Sunday, April 24, 2011


No one who has been paying any attention will have been surprised to learn that Apple monitors and tracks the way in which people use its devices. The terms and conditions to which all iTunes users subscribe explicitly state that Apple reserves the right to monitor how people use its products, gathering location, text, audio, video and contact data, in order to improve its services.

What has surprised some is the slipshod fashion in which Apple has acted with respect to data security. Storing detailed geophysical data with precise timestamps in an unencrypted file on every iPhone is irresponsible in the extreme and indicative of the lack of care large corporations take in protecting the privacy of individual users.

Last year, Google ran into trouble when it became clear that as part of its StreetView project, the company had also engaged in extensive WiFi snooping. The UK Information Commissioner, Christopher Graham, initially accepted Google's claims that it scanners had not picked up anything valuable, before being embarrassed by his European counterparts who took this intentional breach of personal privacy much more seriously. Upon reopening the case it was discovered that, contary to Google's prior assertion, it had indeed hoovered up whole emails, passwords and other personally sensitive information. The Information Commissioner's Office (ICO) subsequently declared that this constituted a "significant breach" of the Data Protection Act. However, there was no further investigation into the internal working practices that lead to a Fortune 500 company "mistkenly" collecting payload data from unencrypted wireless networks. This was an ugly situation, the response to which was far from adequate.

In the case of Apple, the situation is much, much worse. An iPhone is a personal computing device, capable of gathering intimate information about a person's movements, their relationships with others and their private day-to-day activities. What we have to ask and what the Apple incident should bring to public attention and scrutiny is: how much information should Apple and other such mobile computing companies (including Microsoft and Google) be allowed to keep about their users and share with their partners? What regulations need to be introduced in order to limit the commercial incentives that are leading successful internet companies to adopt ever more intrusive business models which demand users hand over ever more of their sensitive (not to mention highly valuable) personal data.

One argument put forward by those that defend this manner of flagrant intrusion into people's private lives is the 'freedom to choose' defence. Nobody forces anybody else to sign up to Facebook. This is, of course, true. However, I would question whether or not the people who sign up to services like Facebook, or who use smartphones, are aware of, or have understood, the amount of information the service provider collects, or the extent to which they are volunteering to be spied upon. I would go so far as to venture that the majority of the people who sign up to use these services would be quite creeped out by the detailed user profiles corporations such as Apple, Google, Facebook and others, keep on their users.

What can be done?
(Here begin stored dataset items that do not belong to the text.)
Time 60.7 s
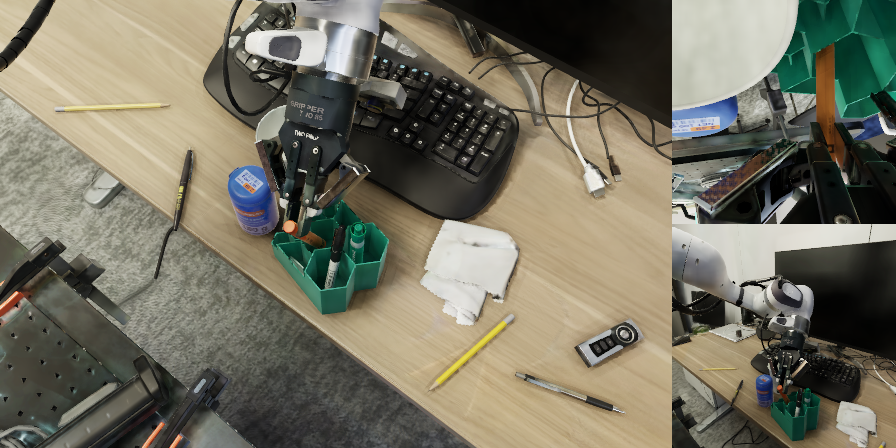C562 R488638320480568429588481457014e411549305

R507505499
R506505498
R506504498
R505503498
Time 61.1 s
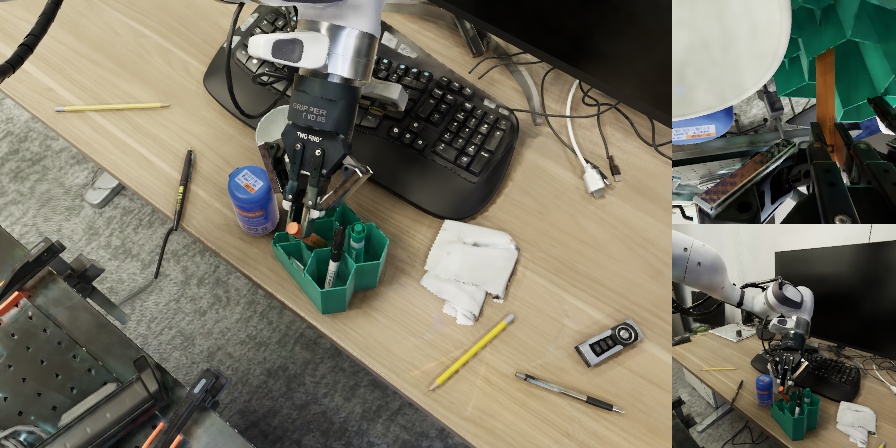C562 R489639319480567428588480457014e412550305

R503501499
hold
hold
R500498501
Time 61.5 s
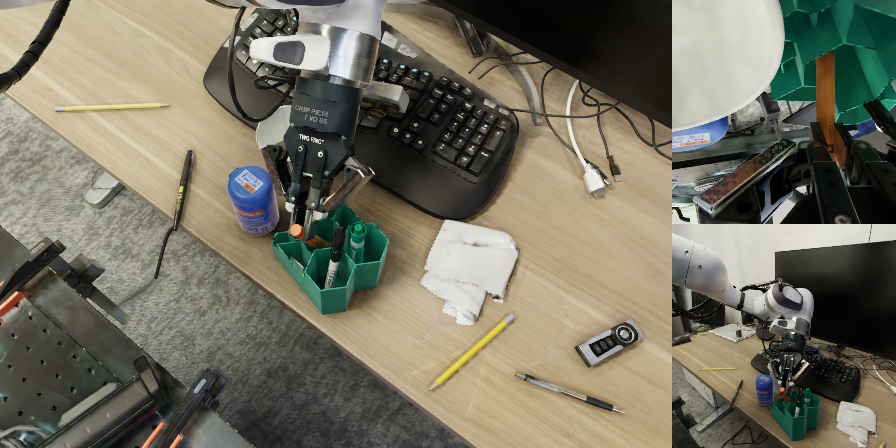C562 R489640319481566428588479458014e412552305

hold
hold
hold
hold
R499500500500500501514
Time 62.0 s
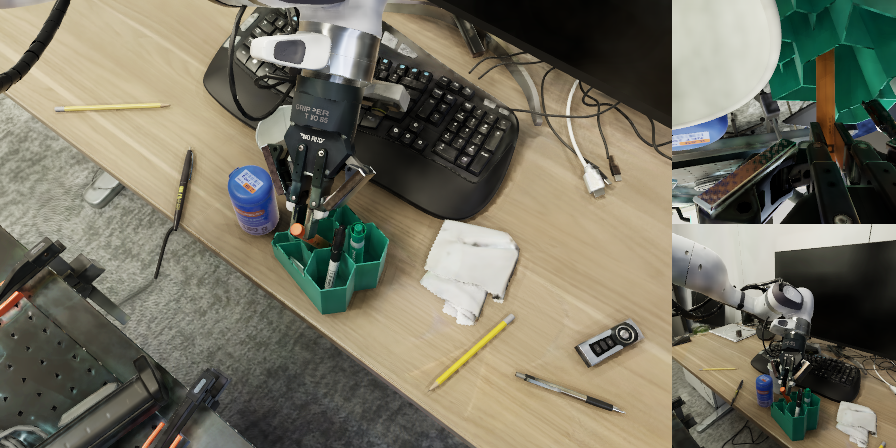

Certainly, I have been deeply heartened to see that Privacy International is already preparing possible legal action against Apple in several of the countries. I think it is important that this kind of flagrant intrusion into people's privacy become a much bigger issue. People in power need to know that this is not good enough and that we (the users) will not stand for it. There should be incentives (possibly commercial) for companies that respect and protect user data and individual privacy. And privacy, as a whole, needs to be taken much more seriously by individuals, organisations, corporations and governments. The technologies that are now remaking the world threaten to incalcate us in a permanent surveillance society. But before Silicon Valley companies take us too much further down a route that prioritises their interests and possibly not the rest of society at large, we need to stop and think about the kind of world in which we want to live, because to shrug and say, "This is just the way things are; how else do you expect a for-profit corporation to behave?" is simply no longer good enough. This is too important and something has to change.